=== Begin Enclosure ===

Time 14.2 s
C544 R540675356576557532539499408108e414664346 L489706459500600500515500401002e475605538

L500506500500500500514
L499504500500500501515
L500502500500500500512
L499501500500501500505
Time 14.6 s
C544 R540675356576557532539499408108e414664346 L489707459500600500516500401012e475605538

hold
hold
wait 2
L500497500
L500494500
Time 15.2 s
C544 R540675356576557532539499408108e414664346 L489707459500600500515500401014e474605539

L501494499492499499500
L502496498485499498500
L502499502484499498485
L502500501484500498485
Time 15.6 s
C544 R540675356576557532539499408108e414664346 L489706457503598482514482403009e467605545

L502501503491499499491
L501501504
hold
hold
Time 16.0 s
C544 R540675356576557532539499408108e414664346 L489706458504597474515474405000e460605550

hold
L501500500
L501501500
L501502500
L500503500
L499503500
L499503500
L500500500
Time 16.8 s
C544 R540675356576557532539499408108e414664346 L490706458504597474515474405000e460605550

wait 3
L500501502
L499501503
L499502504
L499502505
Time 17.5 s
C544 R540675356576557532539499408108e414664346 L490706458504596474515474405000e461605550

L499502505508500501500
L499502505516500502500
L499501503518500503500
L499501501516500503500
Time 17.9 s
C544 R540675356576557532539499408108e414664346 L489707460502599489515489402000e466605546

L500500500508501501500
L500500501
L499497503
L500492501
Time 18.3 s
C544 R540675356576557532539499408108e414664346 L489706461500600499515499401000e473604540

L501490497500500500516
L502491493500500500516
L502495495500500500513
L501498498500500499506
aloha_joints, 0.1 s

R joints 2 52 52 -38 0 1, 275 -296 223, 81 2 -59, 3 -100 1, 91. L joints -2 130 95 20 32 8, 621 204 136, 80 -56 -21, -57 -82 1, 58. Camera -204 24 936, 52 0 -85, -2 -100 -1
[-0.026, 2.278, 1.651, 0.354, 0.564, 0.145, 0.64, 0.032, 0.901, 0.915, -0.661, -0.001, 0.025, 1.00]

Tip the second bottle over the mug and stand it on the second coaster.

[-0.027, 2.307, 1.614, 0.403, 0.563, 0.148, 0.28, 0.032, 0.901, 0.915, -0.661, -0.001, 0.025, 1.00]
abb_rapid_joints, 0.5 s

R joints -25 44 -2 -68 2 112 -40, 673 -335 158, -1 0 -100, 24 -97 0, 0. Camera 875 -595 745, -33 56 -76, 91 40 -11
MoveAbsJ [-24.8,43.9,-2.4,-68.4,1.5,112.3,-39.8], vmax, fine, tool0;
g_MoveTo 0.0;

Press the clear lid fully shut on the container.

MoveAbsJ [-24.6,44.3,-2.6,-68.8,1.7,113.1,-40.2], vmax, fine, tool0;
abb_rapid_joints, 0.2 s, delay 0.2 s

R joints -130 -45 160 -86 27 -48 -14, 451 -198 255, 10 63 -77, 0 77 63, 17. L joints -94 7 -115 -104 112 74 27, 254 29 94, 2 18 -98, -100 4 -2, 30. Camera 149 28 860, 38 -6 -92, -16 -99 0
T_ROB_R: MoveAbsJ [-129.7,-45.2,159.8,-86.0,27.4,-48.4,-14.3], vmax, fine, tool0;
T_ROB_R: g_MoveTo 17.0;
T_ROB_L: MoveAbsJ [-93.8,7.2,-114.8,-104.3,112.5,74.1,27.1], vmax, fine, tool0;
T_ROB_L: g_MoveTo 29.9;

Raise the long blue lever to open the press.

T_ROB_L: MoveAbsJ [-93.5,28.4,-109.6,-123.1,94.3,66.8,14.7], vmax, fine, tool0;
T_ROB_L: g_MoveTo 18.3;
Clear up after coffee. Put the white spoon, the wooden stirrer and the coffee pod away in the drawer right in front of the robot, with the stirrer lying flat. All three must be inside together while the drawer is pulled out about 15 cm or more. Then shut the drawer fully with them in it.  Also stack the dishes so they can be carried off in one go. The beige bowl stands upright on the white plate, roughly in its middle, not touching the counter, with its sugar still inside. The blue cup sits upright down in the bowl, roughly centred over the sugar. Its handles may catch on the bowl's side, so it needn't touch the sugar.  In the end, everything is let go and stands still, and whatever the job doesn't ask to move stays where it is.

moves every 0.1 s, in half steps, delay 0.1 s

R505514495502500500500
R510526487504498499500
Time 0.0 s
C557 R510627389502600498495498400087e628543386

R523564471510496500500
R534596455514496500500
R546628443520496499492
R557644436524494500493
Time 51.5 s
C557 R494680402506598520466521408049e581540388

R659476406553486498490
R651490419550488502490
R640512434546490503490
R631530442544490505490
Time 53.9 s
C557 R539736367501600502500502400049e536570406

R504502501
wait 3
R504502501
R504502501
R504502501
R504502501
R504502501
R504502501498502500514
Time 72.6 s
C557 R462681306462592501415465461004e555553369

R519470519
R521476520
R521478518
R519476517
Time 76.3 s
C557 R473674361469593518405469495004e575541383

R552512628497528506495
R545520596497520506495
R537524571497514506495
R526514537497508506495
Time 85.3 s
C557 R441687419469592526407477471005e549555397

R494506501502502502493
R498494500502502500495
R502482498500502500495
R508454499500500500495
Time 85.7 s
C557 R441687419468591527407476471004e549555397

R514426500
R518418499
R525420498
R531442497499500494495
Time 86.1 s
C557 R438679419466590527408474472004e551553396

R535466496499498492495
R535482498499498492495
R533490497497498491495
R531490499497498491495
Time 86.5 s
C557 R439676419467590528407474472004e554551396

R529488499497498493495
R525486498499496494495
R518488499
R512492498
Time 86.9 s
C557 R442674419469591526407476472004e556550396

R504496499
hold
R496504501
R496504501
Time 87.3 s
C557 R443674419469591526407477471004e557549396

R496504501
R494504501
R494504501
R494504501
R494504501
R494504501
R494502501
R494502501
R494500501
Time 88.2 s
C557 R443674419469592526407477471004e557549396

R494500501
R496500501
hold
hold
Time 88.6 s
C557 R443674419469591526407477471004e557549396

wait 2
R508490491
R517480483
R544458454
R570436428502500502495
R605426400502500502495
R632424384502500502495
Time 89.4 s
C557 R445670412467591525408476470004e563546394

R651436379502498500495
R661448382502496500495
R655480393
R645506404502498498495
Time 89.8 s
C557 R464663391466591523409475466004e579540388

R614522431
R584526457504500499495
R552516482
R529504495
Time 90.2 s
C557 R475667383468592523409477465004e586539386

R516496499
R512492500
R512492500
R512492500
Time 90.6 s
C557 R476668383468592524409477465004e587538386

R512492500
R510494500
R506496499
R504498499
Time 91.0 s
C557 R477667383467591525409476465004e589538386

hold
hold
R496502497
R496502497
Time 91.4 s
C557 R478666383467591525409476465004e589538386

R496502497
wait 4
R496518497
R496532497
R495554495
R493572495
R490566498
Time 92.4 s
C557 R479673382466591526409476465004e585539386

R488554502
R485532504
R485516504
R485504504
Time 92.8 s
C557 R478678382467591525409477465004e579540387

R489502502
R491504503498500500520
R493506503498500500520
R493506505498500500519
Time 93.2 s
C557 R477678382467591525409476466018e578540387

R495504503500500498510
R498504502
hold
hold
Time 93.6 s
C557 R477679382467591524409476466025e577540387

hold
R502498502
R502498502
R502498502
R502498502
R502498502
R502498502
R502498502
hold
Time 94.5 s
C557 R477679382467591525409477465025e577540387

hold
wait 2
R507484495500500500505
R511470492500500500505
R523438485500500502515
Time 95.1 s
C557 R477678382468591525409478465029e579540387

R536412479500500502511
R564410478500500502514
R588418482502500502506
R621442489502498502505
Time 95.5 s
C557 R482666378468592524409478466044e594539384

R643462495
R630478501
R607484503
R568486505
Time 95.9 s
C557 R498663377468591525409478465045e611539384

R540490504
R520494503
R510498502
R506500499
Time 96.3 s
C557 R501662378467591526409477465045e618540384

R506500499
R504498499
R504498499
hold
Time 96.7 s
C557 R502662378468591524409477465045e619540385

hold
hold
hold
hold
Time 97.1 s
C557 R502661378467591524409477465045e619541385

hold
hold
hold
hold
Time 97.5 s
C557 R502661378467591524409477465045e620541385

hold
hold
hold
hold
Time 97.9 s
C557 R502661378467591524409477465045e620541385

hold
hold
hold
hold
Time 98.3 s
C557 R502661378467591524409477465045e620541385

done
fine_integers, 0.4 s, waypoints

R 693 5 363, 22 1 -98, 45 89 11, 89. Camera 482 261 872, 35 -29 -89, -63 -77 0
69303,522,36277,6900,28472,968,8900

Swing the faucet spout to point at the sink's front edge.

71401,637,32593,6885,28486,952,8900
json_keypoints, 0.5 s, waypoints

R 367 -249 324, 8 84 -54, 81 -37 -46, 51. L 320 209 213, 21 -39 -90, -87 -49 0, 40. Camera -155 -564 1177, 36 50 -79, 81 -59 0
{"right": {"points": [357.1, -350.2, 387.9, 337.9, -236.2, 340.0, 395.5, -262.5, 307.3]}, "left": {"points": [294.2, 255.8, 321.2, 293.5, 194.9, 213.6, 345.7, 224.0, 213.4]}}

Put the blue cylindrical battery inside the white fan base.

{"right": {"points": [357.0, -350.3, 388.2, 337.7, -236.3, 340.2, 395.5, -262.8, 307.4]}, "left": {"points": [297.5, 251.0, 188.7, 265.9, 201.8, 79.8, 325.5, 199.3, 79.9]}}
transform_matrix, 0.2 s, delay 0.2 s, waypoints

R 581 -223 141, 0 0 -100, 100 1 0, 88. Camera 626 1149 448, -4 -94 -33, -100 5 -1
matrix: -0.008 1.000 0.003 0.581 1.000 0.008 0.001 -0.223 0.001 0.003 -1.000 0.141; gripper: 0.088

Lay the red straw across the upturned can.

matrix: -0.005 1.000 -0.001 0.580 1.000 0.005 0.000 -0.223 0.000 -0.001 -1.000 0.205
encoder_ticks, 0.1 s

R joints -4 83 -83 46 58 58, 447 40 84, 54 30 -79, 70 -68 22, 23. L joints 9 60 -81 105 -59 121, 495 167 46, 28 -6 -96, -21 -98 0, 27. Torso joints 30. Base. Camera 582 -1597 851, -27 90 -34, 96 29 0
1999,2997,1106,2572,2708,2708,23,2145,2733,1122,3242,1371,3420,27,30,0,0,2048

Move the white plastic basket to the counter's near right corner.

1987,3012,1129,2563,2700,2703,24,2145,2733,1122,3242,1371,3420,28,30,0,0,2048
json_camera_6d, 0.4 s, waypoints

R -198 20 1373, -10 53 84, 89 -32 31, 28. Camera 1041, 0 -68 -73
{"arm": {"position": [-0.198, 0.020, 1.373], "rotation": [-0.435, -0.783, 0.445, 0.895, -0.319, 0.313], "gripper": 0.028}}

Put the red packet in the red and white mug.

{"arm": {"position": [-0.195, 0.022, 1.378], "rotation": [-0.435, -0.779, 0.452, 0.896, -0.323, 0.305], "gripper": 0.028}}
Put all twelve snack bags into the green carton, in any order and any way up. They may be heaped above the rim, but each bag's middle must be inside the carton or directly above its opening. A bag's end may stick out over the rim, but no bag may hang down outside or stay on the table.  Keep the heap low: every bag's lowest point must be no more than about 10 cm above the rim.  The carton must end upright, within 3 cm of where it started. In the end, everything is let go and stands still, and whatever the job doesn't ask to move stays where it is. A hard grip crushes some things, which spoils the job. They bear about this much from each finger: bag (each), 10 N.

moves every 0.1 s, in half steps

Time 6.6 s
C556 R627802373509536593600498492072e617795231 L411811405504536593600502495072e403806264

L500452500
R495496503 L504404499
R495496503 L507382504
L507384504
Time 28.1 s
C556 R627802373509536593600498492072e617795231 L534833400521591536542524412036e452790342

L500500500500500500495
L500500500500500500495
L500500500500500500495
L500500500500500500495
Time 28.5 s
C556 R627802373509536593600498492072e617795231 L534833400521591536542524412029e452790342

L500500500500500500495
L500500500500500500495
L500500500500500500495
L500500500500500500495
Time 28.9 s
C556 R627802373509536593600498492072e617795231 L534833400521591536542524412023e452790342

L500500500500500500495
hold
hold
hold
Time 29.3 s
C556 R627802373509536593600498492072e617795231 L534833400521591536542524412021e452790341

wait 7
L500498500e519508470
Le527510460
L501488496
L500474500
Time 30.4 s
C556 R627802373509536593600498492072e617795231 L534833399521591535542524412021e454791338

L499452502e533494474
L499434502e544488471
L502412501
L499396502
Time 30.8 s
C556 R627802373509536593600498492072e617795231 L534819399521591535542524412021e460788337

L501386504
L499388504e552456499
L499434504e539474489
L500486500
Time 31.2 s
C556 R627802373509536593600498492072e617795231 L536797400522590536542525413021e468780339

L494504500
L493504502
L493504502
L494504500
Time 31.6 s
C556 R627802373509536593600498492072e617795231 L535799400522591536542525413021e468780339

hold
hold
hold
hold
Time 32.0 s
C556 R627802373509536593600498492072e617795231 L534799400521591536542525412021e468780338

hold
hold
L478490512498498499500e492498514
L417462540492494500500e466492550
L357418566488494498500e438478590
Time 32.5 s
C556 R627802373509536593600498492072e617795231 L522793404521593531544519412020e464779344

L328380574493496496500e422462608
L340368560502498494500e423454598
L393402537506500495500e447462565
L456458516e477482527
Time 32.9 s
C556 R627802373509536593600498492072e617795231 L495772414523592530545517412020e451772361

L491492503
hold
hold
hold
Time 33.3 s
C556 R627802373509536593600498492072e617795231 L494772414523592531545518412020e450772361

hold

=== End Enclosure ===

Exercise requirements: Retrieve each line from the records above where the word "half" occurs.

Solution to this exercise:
moves every 0.1 s, in half steps, delay 0.1 s
moves every 0.1 s, in half steps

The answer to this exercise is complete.